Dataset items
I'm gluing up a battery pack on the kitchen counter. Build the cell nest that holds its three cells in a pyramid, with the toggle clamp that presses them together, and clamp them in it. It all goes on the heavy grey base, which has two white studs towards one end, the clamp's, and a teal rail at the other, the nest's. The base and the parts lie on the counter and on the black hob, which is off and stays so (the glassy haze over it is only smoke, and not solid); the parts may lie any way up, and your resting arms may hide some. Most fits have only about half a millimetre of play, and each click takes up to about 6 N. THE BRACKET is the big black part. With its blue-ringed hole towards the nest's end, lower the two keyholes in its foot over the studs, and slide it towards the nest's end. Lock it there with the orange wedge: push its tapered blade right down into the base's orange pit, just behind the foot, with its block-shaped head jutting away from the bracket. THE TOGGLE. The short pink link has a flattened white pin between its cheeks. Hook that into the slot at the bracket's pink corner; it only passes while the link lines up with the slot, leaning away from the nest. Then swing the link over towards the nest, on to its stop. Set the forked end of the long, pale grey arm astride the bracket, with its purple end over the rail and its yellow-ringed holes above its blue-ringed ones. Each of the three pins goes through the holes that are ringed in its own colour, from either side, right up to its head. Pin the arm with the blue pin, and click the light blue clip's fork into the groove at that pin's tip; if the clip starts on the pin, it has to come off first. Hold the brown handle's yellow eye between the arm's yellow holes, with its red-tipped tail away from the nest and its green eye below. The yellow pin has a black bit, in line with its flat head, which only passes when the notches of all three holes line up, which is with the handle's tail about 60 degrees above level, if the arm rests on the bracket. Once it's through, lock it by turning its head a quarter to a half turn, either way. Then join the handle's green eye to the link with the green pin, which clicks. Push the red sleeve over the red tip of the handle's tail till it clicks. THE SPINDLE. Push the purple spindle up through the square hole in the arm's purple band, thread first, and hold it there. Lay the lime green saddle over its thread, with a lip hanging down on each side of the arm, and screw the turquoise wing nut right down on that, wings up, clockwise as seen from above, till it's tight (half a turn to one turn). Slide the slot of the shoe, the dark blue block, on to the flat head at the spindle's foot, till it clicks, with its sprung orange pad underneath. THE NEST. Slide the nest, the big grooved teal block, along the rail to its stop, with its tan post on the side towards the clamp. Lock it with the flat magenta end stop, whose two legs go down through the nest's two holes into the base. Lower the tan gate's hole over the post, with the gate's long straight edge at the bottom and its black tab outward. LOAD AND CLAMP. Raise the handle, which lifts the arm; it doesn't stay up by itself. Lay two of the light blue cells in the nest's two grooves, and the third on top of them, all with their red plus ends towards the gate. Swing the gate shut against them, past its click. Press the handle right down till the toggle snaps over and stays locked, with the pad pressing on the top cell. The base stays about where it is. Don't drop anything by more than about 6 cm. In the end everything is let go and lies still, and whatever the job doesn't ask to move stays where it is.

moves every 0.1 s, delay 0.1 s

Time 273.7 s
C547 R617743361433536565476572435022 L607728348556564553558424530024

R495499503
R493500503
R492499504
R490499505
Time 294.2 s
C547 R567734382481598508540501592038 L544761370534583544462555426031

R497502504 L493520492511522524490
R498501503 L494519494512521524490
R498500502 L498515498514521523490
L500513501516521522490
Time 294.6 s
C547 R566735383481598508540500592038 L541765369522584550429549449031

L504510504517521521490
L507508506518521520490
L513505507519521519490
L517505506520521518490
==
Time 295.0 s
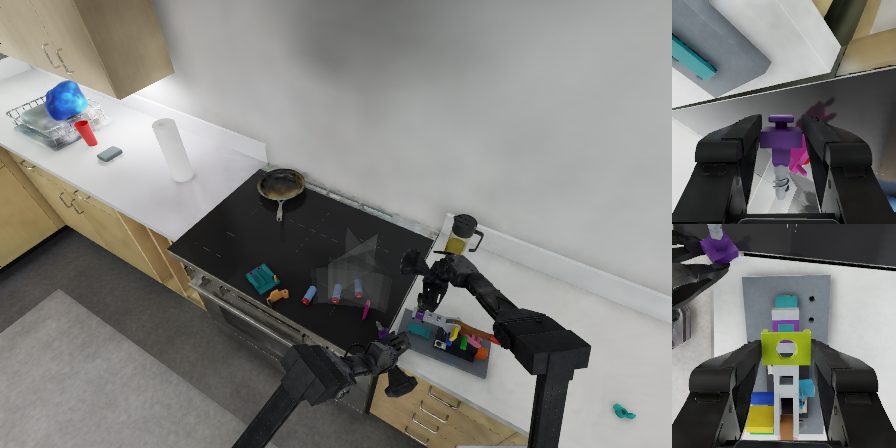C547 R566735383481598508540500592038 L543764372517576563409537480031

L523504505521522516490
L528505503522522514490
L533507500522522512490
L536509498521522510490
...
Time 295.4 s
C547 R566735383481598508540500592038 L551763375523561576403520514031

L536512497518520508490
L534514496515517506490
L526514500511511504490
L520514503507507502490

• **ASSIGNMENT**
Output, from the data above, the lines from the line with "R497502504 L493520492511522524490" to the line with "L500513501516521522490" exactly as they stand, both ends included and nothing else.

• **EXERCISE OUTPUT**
R497502504 L493520492511522524490
R498501503 L494519494512521524490
R498500502 L498515498514521523490
L500513501516521522490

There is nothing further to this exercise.